Ces lacunes structurelles entretiennent une tension sociale permanente.
Combinées à des circonstances politiques (compétitions électorales, révisions circonstancielles de la Constitution, revendications syndicales), elles débouchent fréquemment sur de violentes manifestations urbaines, à l’exemple des « émeutes de la faim » de 2008 et des pillages orchestrés récemment dans plusieurs villes du pays, en lien avec les protestations post-électorales.
Les régions anglophones du Nord-Ouest et du Sud-Ouest, traditionnellement appelées le NOSO, symbolisent, pour emprunter l’expression du philosophe Franklin Nyamsi, la « tragédie kamerunaise ». L’ancien Cameroun britannique possède d’importantes ressources naturelles (pétrole, gaz) et d’inestimables potentialités halieutiques, agricoles et touristiques. Celles-ci en font une zone stratégique de premier plan, lui permettant de contribuer au PIB national à hauteur de 16,3 % jusqu’en 2015.
Mais le déclenchement en 2017 d’une guerre de sécession menée par les nationalistes « ambazoniens » a plongé le NOSO dans une grande insécurité, causant une grave crise humanitaire ainsi que des dommages aux économies des deux régions anglophones et partant du pays.
En 2021, un rapport de la Banque mondiale suggérait déjà que le PIB national chuterait de 9 % si le conflit devait durer jusqu’en 2025.
Une histoire coloniale particulière
Le conflit du NOSO est né des vicissitudes de l’histoire coloniale particulière du Cameroun. Il doit son enlisement autant à l’indifférence manifeste de la communauté internationale qu’à l’intransigeance de ses protagonistes locaux qui ne parviennent ni à aplanir leurs divergences politiques ni à s’imposer militairement à l’adversaire.
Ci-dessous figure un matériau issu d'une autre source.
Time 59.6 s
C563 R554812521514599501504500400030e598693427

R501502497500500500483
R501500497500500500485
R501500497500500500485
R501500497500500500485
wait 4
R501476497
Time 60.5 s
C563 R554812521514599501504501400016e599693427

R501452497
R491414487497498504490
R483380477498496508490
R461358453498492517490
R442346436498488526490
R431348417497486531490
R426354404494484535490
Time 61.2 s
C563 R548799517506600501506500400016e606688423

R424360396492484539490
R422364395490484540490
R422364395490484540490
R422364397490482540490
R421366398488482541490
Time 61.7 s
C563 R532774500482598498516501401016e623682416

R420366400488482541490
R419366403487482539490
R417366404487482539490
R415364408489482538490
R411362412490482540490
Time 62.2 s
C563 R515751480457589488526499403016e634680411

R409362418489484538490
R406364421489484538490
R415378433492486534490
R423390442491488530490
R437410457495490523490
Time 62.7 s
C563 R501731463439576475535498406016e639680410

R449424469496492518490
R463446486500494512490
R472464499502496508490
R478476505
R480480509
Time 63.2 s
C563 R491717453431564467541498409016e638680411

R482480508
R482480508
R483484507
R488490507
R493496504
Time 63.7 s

Alors que Paul Biya entame son huitième mandat, rien ne semble présager du retour à l’accalmie dans cette zone où l’impopularité du président provient de ce qu’il est considéré comme le “seul responsable” de la crise du NOSO.
Une défiance qui tranche avec la bienveillance dont le candidat Issa Tchiroma Bakary a semblé bénéficier de la part de l’électorat anglophone, après qu’il a promis de libérer les leaders “ambazoniens”, d’engager un dialogue pour mettre fin à la guerre et de réinstaurer le fédéralisme aboli par le pouvoir central dominé par les francophones.
Lors de sa prestation de serment organisée le 6 novembre à Yaoundé, en l’absence de dirigeants étrangers, Paul Biya a promis d’œuvrer à l’unité, la stabilité et la prospérité du pays. Son âge « canonique » tend cependant à alimenter l’incertitude. En effet, celui qu’une certaine presse se plaît à caricaturer comme le « président fantôme » ou l’« omniabsent », en raison de la rareté de ses interventions officielles et de sa propension à séjourner longuement à l’étranger, avoisinera les 100 ans au terme de ce nouveau septennat.
Cette perspective suscite forcément des interrogations. Le « sphinx d’Etoudi » — surnom attribué à Paul Biya pour sa résilience au pouvoir, Etoudi étant la colline où se situe le palais présidentiel dans la capitale Yaoundé — pourra-t-il toujours gouverner le pays réel et continuer d’incarner la stabilité ?
Envisage-t-il seulement de mener à son terme cet énième mandat ? Pourrait-il être contraint d’y renoncer ? Autant de préoccupations lancinantes auxquelles il est difficile de répondre sans se livrer à un exercice de divination.
Quoiqu’il en soit, le contexte sociopolitique camerounais parait peu se prêter à un scénario successoral de type héréditaire ou familial, comme on l’a vécu dans certains pays (République démocratique du Congo, Togo, Gabon, Tchad), ou tel qu’on le pressent pour d’autres (Guinée équatoriale, Congo, Ouganda).
La raison principale en est liée, manifestement, aux règles de gouvernance que Paul Biya est parvenu à imposer. D’une part, il veut tenir sa progéniture à l’écart de la sphère politique (État, parti). D’autre part, il cherche à demeurer le « maître de l’échiquier » annihilant toute velléité de rivalité ou de concurrence politique dans son propre camp.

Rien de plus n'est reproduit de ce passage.